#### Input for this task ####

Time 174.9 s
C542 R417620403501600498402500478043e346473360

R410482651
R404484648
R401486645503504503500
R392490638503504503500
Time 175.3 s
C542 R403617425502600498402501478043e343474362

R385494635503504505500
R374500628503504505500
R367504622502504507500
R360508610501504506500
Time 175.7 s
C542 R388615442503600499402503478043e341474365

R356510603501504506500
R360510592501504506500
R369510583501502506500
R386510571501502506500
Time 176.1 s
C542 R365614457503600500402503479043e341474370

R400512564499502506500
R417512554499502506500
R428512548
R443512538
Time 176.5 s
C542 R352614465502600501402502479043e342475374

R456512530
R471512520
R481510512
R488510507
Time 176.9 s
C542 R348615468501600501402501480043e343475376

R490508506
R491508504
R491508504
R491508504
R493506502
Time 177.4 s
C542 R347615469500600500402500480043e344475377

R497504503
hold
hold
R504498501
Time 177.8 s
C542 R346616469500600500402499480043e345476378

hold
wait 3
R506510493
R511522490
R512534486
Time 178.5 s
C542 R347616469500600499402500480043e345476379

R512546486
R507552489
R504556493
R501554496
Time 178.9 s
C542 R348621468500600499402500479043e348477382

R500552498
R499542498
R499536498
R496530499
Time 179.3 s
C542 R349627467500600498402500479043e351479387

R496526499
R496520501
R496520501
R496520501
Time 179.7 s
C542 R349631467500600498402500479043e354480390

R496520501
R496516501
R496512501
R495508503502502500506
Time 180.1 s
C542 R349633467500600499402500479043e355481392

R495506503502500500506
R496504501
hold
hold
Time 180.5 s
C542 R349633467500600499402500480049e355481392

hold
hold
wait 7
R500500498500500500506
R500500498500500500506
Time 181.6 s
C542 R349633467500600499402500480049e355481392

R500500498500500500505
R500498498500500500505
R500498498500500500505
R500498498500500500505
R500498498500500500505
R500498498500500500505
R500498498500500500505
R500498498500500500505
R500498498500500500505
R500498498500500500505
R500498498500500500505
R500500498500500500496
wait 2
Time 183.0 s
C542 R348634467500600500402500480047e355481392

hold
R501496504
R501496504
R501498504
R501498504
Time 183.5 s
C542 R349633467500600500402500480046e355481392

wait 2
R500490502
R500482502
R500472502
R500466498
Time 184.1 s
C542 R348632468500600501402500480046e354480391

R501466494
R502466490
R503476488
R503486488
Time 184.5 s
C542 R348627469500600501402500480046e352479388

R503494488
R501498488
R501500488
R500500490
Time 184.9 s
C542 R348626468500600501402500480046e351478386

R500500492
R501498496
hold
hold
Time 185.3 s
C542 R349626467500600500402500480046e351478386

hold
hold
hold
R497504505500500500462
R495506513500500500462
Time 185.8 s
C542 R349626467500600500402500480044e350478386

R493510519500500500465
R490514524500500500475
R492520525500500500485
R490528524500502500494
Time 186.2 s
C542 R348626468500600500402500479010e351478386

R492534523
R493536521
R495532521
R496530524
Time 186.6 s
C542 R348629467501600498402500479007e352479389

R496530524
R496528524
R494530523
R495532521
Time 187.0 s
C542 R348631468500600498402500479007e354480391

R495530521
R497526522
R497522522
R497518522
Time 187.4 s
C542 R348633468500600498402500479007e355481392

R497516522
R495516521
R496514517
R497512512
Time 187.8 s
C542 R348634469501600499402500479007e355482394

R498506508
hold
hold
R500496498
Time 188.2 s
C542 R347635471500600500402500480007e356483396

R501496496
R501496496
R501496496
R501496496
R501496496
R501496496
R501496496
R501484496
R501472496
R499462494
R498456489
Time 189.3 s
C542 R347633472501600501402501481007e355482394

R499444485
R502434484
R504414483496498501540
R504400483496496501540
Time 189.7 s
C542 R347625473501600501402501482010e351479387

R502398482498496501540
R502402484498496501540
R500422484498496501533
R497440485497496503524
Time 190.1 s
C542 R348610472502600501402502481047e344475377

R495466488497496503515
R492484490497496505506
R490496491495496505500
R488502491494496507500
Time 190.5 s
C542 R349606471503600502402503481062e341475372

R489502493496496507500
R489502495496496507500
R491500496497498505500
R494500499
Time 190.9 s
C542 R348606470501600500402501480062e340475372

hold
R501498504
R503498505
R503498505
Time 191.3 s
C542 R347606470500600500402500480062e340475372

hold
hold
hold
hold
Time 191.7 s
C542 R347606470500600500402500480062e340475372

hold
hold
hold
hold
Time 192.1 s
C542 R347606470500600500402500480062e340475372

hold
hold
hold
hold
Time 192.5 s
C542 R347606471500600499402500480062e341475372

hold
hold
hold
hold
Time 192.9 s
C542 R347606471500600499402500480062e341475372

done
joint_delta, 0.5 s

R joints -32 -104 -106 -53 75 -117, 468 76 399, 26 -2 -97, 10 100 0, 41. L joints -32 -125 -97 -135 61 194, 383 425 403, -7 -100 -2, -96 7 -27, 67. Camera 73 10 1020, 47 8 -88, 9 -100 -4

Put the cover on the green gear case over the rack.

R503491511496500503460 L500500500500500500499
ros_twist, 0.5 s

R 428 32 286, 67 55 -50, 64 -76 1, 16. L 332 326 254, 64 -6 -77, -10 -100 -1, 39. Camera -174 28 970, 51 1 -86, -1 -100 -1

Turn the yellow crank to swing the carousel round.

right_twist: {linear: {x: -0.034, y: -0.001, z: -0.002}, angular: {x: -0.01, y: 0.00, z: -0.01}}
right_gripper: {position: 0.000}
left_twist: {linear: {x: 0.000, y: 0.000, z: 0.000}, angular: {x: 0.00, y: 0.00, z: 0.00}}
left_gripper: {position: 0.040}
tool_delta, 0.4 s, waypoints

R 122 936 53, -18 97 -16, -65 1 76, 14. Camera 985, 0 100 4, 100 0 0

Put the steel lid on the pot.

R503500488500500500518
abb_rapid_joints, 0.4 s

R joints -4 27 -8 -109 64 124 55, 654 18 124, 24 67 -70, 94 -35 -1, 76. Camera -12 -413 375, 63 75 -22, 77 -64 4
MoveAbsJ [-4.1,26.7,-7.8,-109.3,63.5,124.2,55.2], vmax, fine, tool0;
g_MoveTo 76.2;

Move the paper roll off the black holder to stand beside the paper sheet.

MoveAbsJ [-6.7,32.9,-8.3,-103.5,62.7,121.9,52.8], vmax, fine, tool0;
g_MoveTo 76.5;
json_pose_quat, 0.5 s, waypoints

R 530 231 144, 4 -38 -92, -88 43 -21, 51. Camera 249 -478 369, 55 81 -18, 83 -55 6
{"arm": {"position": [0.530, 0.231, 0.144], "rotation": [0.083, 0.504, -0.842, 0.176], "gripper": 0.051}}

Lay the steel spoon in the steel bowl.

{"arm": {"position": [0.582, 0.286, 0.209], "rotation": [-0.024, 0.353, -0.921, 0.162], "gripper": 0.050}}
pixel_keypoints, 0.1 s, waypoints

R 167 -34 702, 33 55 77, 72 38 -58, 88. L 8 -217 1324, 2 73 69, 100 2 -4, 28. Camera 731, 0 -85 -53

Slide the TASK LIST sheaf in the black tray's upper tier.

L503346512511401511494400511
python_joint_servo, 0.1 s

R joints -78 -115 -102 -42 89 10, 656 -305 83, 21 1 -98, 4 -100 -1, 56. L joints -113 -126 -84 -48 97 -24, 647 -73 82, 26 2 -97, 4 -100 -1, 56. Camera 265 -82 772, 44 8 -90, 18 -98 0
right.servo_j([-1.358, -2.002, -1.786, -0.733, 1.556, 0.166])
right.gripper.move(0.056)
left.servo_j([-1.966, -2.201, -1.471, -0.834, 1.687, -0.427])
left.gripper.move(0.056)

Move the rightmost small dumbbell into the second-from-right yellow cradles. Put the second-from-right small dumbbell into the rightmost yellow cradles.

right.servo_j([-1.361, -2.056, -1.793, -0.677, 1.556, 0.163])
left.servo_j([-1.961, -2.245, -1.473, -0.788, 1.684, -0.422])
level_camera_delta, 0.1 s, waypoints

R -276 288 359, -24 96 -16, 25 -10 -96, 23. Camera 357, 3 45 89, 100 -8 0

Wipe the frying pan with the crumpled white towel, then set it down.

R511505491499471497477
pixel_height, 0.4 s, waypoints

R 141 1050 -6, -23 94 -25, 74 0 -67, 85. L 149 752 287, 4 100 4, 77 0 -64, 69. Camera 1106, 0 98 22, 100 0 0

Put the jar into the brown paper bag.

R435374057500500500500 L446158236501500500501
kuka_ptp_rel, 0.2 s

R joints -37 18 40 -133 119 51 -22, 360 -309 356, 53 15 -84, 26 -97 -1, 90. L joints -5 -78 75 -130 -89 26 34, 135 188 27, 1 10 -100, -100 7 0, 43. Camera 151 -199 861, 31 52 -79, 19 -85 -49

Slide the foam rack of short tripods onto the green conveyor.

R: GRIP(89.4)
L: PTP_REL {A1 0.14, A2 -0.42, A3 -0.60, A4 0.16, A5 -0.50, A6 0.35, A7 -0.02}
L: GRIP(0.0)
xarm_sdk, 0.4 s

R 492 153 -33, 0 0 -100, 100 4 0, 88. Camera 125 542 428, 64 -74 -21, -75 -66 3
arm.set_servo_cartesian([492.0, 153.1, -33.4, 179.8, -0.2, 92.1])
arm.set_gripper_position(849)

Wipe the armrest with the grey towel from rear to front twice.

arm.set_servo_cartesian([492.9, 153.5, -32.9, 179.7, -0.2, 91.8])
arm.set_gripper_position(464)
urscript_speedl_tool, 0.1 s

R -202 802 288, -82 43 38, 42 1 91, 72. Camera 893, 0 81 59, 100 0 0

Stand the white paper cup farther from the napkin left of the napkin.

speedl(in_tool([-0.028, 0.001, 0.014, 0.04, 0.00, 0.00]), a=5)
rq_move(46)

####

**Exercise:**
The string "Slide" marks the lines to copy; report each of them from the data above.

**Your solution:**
Slide the TASK LIST sheaf in the black tray's upper tier.
Slide the foam rack of short tripods onto the green conveyor.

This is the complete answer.